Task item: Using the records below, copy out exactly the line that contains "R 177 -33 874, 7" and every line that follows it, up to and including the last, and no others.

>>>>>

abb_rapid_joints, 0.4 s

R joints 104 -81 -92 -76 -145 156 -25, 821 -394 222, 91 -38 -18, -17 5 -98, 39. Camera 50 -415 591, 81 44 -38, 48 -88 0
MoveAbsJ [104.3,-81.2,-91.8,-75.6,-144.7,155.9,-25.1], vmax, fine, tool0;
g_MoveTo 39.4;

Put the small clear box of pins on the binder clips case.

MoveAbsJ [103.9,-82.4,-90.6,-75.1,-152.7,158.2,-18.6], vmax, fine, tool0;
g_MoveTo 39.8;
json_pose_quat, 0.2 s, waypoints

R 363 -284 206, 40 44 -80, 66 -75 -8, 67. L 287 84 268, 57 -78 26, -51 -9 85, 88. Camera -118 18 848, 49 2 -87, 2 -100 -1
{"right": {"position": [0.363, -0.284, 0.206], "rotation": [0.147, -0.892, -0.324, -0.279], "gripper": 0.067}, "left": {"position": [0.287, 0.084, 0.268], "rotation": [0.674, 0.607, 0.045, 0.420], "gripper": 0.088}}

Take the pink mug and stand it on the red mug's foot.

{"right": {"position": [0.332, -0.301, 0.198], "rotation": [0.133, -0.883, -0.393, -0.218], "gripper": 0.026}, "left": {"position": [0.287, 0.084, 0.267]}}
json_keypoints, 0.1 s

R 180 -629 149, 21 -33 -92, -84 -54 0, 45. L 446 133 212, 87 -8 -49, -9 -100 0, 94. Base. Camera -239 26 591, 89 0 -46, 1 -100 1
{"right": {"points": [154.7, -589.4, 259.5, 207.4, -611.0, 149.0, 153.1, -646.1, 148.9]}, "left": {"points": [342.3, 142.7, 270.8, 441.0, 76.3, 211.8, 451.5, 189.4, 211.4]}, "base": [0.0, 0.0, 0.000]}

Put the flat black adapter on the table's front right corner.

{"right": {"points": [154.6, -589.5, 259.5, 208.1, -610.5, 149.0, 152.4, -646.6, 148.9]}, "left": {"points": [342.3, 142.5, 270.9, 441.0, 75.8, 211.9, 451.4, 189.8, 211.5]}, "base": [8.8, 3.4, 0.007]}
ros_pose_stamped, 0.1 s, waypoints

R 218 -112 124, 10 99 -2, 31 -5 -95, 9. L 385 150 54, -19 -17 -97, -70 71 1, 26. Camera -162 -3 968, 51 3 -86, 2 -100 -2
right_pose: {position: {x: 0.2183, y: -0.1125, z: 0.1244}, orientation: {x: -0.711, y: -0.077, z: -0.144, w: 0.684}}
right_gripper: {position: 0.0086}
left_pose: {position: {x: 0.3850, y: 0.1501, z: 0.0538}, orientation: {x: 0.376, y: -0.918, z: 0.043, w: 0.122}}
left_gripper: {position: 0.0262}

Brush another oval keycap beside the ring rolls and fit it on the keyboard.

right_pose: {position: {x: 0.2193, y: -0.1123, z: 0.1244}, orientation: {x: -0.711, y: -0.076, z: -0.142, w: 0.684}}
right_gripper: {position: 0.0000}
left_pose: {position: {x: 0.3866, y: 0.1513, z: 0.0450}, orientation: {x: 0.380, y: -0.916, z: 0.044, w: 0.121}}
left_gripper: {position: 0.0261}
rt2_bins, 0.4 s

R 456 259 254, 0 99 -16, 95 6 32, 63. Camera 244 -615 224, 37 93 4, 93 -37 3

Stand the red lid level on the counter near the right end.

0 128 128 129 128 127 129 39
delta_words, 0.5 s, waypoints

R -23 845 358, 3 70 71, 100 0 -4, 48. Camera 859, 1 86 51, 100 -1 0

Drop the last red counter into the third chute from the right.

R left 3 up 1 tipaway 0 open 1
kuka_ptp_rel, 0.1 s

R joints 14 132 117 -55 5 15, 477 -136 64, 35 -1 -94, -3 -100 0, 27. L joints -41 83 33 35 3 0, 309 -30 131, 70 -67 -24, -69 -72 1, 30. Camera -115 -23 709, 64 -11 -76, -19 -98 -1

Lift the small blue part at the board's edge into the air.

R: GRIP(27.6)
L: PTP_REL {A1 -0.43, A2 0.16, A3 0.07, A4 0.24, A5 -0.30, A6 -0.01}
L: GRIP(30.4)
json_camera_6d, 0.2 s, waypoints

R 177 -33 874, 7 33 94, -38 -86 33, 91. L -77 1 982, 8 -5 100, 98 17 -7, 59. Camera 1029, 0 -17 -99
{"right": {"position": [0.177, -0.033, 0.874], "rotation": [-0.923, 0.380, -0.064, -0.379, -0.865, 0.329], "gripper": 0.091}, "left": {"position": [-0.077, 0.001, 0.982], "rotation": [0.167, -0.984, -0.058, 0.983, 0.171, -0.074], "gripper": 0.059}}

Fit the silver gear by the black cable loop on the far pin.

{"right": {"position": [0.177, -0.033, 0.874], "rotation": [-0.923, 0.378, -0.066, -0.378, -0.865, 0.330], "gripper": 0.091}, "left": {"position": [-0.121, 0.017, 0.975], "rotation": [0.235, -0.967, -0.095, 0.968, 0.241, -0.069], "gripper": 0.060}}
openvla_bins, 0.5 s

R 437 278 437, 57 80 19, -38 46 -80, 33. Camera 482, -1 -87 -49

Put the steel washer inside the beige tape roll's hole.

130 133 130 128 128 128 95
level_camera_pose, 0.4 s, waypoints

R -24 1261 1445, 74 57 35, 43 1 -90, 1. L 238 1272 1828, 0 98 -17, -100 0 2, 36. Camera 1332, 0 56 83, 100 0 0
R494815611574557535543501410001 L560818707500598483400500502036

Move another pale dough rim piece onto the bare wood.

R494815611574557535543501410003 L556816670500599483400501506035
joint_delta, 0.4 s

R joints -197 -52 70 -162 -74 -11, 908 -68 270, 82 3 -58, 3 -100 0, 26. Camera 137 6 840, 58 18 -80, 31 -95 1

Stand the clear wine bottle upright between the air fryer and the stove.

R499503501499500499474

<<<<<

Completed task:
R 177 -33 874, 7 33 94, -38 -86 33, 91. L -77 1 982, 8 -5 100, 98 17 -7, 59. Camera 1029, 0 -17 -99
{"right": {"position": [0.177, -0.033, 0.874], "rotation": [-0.923, 0.380, -0.064, -0.379, -0.865, 0.329], "gripper": 0.091}, "left": {"position": [-0.077, 0.001, 0.982], "rotation": [0.167, -0.984, -0.058, 0.983, 0.171, -0.074], "gripper": 0.059}}

Fit the silver gear by the black cable loop on the far pin.

{"right": {"position": [0.177, -0.033, 0.874], "rotation": [-0.923, 0.378, -0.066, -0.378, -0.865, 0.330], "gripper": 0.091}, "left": {"position": [-0.121, 0.017, 0.975], "rotation": [0.235, -0.967, -0.095, 0.968, 0.241, -0.069], "gripper": 0.060}}
openvla_bins, 0.5 s

R 437 278 437, 57 80 19, -38 46 -80, 33. Camera 482, -1 -87 -49

Put the steel washer inside the beige tape roll's hole.

130 133 130 128 128 128 95
level_camera_pose, 0.4 s, waypoints

R -24 1261 1445, 74 57 35, 43 1 -90, 1. L 238 1272 1828, 0 98 -17, -100 0 2, 36. Camera 1332, 0 56 83, 100 0 0
R494815611574557535543501410001 L560818707500598483400500502036

Move another pale dough rim piece onto the bare wood.

R494815611574557535543501410003 L556816670500599483400501506035
joint_delta, 0.4 s

R joints -197 -52 70 -162 -74 -11, 908 -68 270, 82 3 -58, 3 -100 0, 26. Camera 137 6 840, 58 18 -80, 31 -95 1

Stand the clear wine bottle upright between the air fryer and the stove.

R499503501499500499474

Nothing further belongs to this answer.